Add subtree dependency
# Add git subtree of 'master' branch into the relative directory 'modules/zlib'
git subtree add -P modules/zlib https://github.com/madler/zlib.git master --squash
Update subtree from the upstream remote repository
git subtree pull -P modules/zlib https://github.com/madler/zlib.git master --squash
Contribute changes from subtree back to the upstream remote repository
git subtree push -P modules/zlib https://github.com/madler/zlib.git master
Remove subtree dependency
# Remove git subtree from the relative directory 'modules/zlib'
git rm -f modules/zlib
Subtrees manual management problem
Initially git subtrees lack of the same repository duplicate problem which git submodules have. Therefore all repositories with multiple dependencies will be duplicated and require manual and careful management.
For instance CppBenchmark
repository presented four times in our sample:
~/gil/sample/CppBenchmark
~/gil/sample/CppCommon/modules/CppBenchmark - DUPLICATE!
~/gil/sample/CppLogging/modules/CppBenchmark - DUPLICATE!
~/gil/sample/CppLogging/modules/CppCommon/modules/CppBenchmark - DUPLICATE!
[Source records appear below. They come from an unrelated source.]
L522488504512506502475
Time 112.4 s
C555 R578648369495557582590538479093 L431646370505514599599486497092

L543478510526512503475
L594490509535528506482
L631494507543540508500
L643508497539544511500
The first problem if you updated CppBenchmark
and want to get the fix in all
dependent repositories you have to update them manually with the set of
git subtree pull
commands:
# Commit and push changes in CppBenchmark repository
cd CppBenchmark
git commit -a -m "Bugfix in CppBenchmark"
git push
cd ..
# Update CppCommon repository
cd CppCommon
git subtree pull --prefix modules/CppBenchmark https://github.com/chronoxor/test-CppBenchmark.git main --squash
git push
cd ..
# Update CppLogging repository
cd CppLogging
git subtree pull --prefix modules/CppBenchmark https://github.com/chronoxor/test-CppBenchmark.git main --squash
git subtree pull --prefix modules/CppCommon https://github.com/chronoxor/test-CppCommon.git main --squash
git push
cd ..
The second problem if you found a bug in CppBenchmark
while debugging
CppLogging
and want to fix it in place, push the changes and update all
repositories properly. In this case you need to make the following steps:
# Commit and push changes in CppBenchmark but from CppLogging repository
cd CppLogging
git commit -a -m "Bugfix in CppBenchmark (found in CppLogging repository)"
git push
git subtree push --prefix modules/CppBenchmark https://github.com/chronoxor/test-CppBenchmark.git main --squash
cd ..
# Update CppBenchmark repository
cd CppBenchmark
git pull
cd ..
# Update CppCommon repository
cd CppCommon
git subtree pull --prefix modules/CppBenchmark https://github.com/chronoxor/test-CppBenchmark.git main --squash
git push
cd ..
# Update CppLogging repository
cd CppLogging
git subtree pull --prefix modules/CppBenchmark https://github.com/chronoxor/test-CppBenchmark.git main --squash
git subtree pull --prefix modules/CppCommon https://github.com/chronoxor/test-CppCommon.git main --squash
git push
cd ..
As the result too much manual work should be done to make all repositories up to date. Definitely all commands should be stored into scripts with care. And this job requires some efforts and testing because it is very easy to make a mistake. Git subtrees are good and easy to use for small repositories without complicated hierarchy. But working with huge complicated repositories using git subtrees is a big challenge as git subtrees do not suppot recursing pull/push/update commands.